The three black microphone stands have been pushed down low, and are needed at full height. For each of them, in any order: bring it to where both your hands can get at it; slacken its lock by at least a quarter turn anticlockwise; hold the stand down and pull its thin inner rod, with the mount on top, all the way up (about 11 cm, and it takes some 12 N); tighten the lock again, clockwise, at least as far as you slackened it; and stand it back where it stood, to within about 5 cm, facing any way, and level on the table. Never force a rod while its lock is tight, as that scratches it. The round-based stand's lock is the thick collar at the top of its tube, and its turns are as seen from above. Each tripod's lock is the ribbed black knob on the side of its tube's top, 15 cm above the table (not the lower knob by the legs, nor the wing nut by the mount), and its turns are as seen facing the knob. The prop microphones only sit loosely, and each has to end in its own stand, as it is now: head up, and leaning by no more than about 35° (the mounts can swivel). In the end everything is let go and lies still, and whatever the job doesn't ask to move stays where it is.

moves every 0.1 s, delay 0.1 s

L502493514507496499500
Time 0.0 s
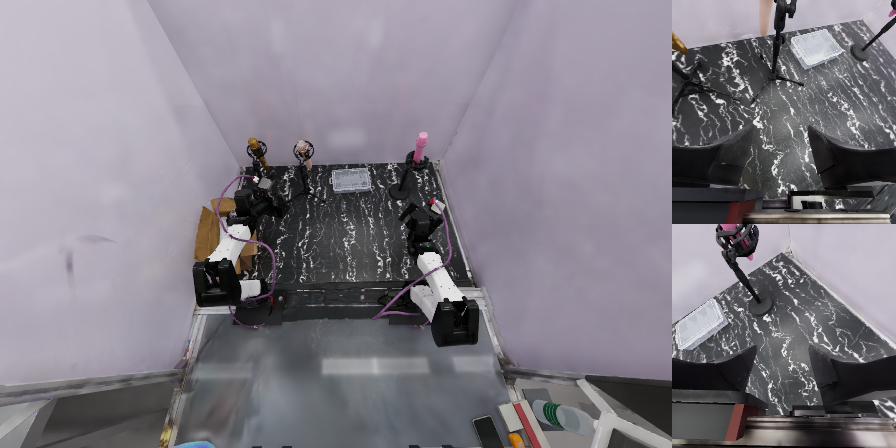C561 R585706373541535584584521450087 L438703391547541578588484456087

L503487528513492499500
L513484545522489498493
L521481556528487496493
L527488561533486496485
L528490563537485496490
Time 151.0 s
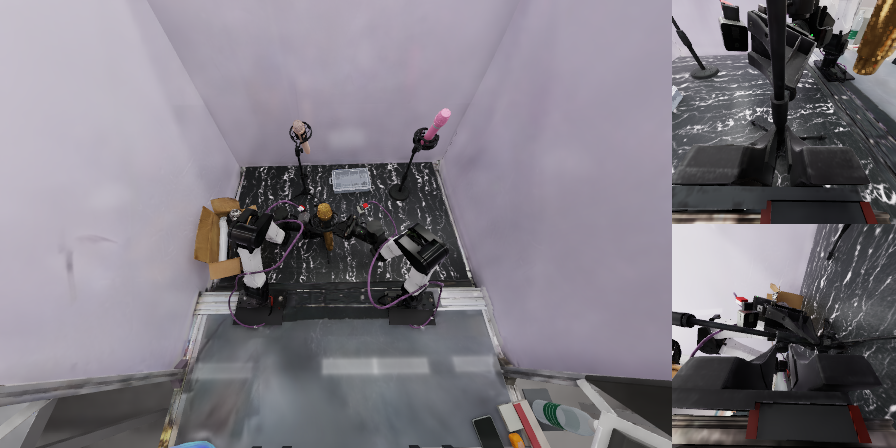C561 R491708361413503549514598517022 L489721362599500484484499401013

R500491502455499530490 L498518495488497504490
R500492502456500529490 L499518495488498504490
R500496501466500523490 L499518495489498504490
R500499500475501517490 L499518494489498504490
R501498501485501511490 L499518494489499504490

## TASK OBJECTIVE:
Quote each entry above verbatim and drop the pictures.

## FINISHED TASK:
The three black microphone stands have been pushed down low, and are needed at full height. For each of them, in any order: bring it to where both your hands can get at it; slacken its lock by at least a quarter turn anticlockwise; hold the stand down and pull its thin inner rod, with the mount on top, all the way up (about 11 cm, and it takes some 12 N); tighten the lock again, clockwise, at least as far as you slackened it; and stand it back where it stood, to within about 5 cm, facing any way, and level on the table. Never force a rod while its lock is tight, as that scratches it. The round-based stand's lock is the thick collar at the top of its tube, and its turns are as seen from above. Each tripod's lock is the ribbed black knob on the side of its tube's top, 15 cm above the table (not the lower knob by the legs, nor the wing nut by the mount), and its turns are as seen facing the knob. The prop microphones only sit loosely, and each has to end in its own stand, as it is now: head up, and leaning by no more than about 35° (the mounts can swivel). In the end everything is let go and lies still, and whatever the job doesn't ask to move stays where it is.

moves every 0.1 s, delay 0.1 s

L502493514507496499500
Time 0.0 s
C561 R585706373541535584584521450087 L438703391547541578588484456087

L503487528513492499500
L513484545522489498493
L521481556528487496493
L527488561533486496485
L528490563537485496490
Time 151.0 s
C561 R491708361413503549514598517022 L489721362599500484484499401013

R500491502455499530490 L498518495488497504490
R500492502456500529490 L499518495488498504490
R500496501466500523490 L499518495489498504490
R500499500475501517490 L499518494489498504490
R501498501485501511490 L499518494489499504490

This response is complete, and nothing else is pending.